All the groups managed to demonstrate and talk about their project in a wrap up session at the end of the day. I was amazed. Not only were twenty PhD students exposed to a new programming language, their first version control system, and concepts such as defensive programming and testing in only two days. They were able to demonstrate that they had learned to use their new skills by undertaking collaborative programming project dealing with real data from the environmental sciences and get something working in only five hours.
We will be giving the course again in January and we collected feedback during and after the workshop to help us improve for the next iteration. The biggest trends in feedback across the course were "Git is hard" and "the IPython notebook is great". More detailed feedback from the end of the workshop included:
|Good points||Places to improve|
|the helpers||needed a general overview for Git, also pictures|
|practical session on day three||lost track of defensive programming|
|Git was taught and then used it in practice the next day||sometimes hard to read text (colours of text difficult)|
|iPython notebooks! good to type as we are going along||difficult to keep up when following along with terminal lessons (esp when writing files)|
|the hands on approach||could do with a Git/GitHub workflow model|
|working through whole examples end to end (in particular basemap)||got lost with Git|
|the pre course information - install instructions, install tests||we weren't introduced to dealing with [general] external files from python until near the end or in the practical part|
|the number and variety of helpers||much more engaged when doing practical examples (problem solving) rather than typing what someone else was typing|
|forced to do something for a whole day rather than listening and following||needed more stuff on shell scripting with regard to automating a process using a pipeline|
|good number of people. excellent ratio of helpers / students|
|good to rotate people between tables each day|
Overall, I think we probably spent a little too much time on basic shell at the start of day 1 (which most people had seen before) and should have planned to spend more time with Git (perhaps breaking the single two hour slot into two lessons, each with their own exercises). We will try to improve next time, but need to remember that the previous experience of the next group could be significantly different.

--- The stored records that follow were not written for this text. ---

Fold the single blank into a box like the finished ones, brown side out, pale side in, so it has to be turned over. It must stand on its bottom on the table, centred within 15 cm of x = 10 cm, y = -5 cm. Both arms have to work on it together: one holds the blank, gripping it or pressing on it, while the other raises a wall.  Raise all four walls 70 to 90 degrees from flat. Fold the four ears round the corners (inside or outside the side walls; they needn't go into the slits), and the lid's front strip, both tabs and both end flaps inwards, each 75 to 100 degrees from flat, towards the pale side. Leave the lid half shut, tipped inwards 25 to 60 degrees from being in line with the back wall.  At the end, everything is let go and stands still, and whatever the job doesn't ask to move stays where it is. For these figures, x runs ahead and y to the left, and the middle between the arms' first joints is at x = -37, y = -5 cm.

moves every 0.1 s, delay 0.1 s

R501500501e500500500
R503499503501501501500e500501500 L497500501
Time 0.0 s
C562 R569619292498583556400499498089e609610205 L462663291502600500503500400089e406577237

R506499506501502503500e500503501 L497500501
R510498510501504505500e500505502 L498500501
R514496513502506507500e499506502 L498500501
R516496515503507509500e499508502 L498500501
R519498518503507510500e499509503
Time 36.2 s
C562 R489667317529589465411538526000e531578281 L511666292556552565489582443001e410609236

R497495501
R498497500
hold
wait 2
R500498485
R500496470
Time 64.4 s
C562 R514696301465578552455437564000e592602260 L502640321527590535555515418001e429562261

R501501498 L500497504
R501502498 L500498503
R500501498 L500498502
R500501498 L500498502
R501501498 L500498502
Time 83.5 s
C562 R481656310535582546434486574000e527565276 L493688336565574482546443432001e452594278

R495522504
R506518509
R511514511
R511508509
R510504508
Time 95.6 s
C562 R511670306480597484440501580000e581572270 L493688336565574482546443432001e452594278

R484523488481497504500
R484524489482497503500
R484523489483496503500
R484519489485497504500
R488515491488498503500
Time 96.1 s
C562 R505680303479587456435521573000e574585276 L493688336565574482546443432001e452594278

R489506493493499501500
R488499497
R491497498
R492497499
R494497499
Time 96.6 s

We should also make sure that when we teach using the terminal, the text is large and clear (what is clear on a projector is different to what is clear on laptop display) and make more reference to some of the useful online help for git. For example, we did not show this or make very much reference to the online tutorial.
NERC have just announced details of next year's ATSC scheme. Scientific computing is still on the list of key skills to be provided and we are starting to discuss a new application for funding. A major objective must be to attempt to embed this kind of training into the training experienced by of most of NERC's PhD students. Key to this would be to work with several of the institutions that host large doctoral training partnerships and seek to leave sufficient instructors and helpers in NERC's research community so that the DTPs will run their own training in the future. This may imply that we need to find and train more instructors.
We are looking forward to our second workshop in January. We will report on the modified material once we have given it another go, when we will need to work out the best way to make this widely available.